ADPH president Jeanelle de Gruchy said directors of public health are increasingly concerned the government is misjudging the situation and “lifting too many restrictions, too quickly”.

Gruchy said in the blog: “We are at a critical moment. We need to weigh up the balance of risks between easing restrictions, to enable more pupils to return to school, more businesses to open and more social connections to happen, with the risk of causing a resurgence of infections.”

Bus she warned: “The risk of a spike in cases and deaths – and of the social and economic impact if we have to return to stricter lockdown measures – cannot be overstated; this needs to be understood not only by the public but also by the government.”

Flagging concerning signs over the weekend that public adherence to social distancing is fatigued and waning, it urged for a renewed drive on hand washing, social distancing and self-isolating if symptomatic, positive for COVID-19, or a contact of someone who is.

On PPE, ADPH said supply chains are stronger but meeting demand remains “an enormous challenge”, testing capacity has “undoubtedly increased” but it does not have confidence the system is effective in getting priority tests done and the results out swiftly enough.

ADPH said that COVID-19 is a new disease with evidence still emerging and much uncertainty. Before progressing easing of lockdown, further consideration of the ongoing trends in infection rates and the R level was needed to be sure of outcomes. The effects of easing measures only become visible two weeks later, so making multiple changes at the same time will make for an unclear picture of what’s going on.
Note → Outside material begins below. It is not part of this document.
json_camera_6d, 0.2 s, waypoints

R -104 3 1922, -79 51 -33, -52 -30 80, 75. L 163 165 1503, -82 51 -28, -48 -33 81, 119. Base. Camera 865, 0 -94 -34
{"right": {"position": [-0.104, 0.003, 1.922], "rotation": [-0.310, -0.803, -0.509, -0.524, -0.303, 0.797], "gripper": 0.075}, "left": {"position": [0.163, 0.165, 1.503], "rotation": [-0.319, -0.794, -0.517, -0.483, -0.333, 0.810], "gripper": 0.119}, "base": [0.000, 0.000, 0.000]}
Gruchy said now was the time for “steady leadership, careful preparation and measured steps”.

She added: “A second peak cannot be ruled out – whether it will overwhelm the NHS is an important question to ask. But perhaps the even bigger one is, do we really want the same number of deaths again? The scale to date represents an unimaginable tragedy and we must to everything possible to limit further loss of life.”

• CIEH supported ADPH's stance, adding that much of the decision-making around lockdown easing appears to have excluded the views of local authorities.

Debbie Wood, CIEH's director for membership and external affairs, said: "The most worrying pattern is the government’s approach to the role of local authorities, and the persistent over-centralisation – whether that be in the planning and design of the contact tracing programme, where local and regional expertise were sidelined, or producing guidance to businesses on safe reopening."